Teaching While Weird

I had a student once who was responding to a question about how he had selected his major within the school of management. He wrote a story about how when he was a kid, he built himself a little tiny cubicle with little office equipment. That’s how he knew that someday he would be an accountant. That’s how I know that students were not the same as me.

As teachers we often tend to lean on our own educational experiences. In order empathize properly with my students, I often try to understand how I experienced things when I was in school. My experience of school was deeply reliant on my experiences as a sort of weird creative kid.

As previously mentioned in this blog, I was mostly a weird human. This is me pictured. I’m hanging upside down on a tree outside my parents’ house (as a kid I spent a lot of time in trees, which is something that happens when you grow up in the Pacific Northwest). I like this picture of me, because it’s a good description of how I feel most of the time; I feel like I just see things differently than other people. Perhaps a little weirder than other people. As example, walking around campus, I often imagine people what kind of pirate people would be.

At an earlier stage in my life, I accepted the moniker of “nerd” and just went with it, but I think nerd doesn’t really describe it. I’m just a really weird person.  I eventually came to realize that the way I see things just isn’t the way that other people see the world. I spent a surprising amount of my time as a teenager trying to prove I didn’t care what people thought of me.

All things considered, now is really a great time to be weird. When you don’t see things like everyone else, sometimes you have ideas that other people don’t know to have. You get branded as a “disruptor” and a “next gen thinker”. At an earlier time in in life, people who were weird probably would not have been very successful, but increasingly weird people end up leading.

My students are often the type of people who care about what other people think. In business that is a really good attribute. If you care about what other people think, then you can do things like better serve people, better understand what they need and design products accordingly. That’s what business is – caring about what other people think.

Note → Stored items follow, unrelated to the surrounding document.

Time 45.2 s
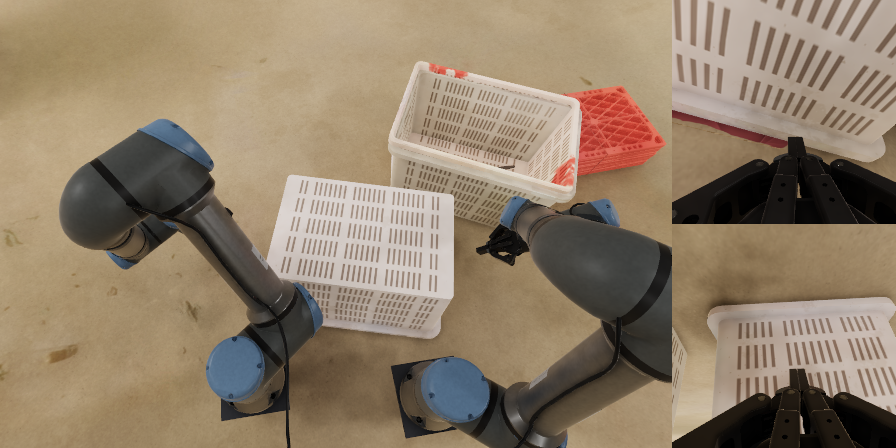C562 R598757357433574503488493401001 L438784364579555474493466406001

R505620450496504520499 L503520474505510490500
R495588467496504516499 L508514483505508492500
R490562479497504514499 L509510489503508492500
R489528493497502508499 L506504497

I’m trying to figure out what it means to teach while weird, and here’s some thoughts

  • Being your weird self helps other people feel comfortable being their normal weird self
  • Being weird does not necessarily mean that you can’t teach well. You have the same skills as other nonweird people.
  • Weird teacher are out of the box thinkers, and we need more out of the box thinkers.

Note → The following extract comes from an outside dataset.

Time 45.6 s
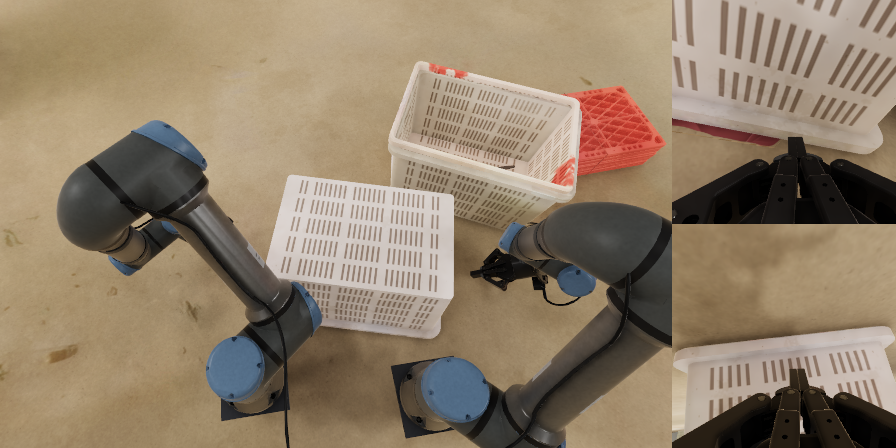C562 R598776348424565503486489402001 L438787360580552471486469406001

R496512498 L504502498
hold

What does it mean for my students who grew up not seeing things weird? The kid who dreamed as a kindergartner of someday having his own cubicle? Weird people will find that they have more skills for compassion than they think. It turns out lots of students have experiences differences than you. As a weird person, you already spend a lot of time trying to think like other people. How can you be yourself as a weird person and also imagine what’s important to these cubicle loving students? What do these nonweird people need? I think you can. Because we need weird people like you.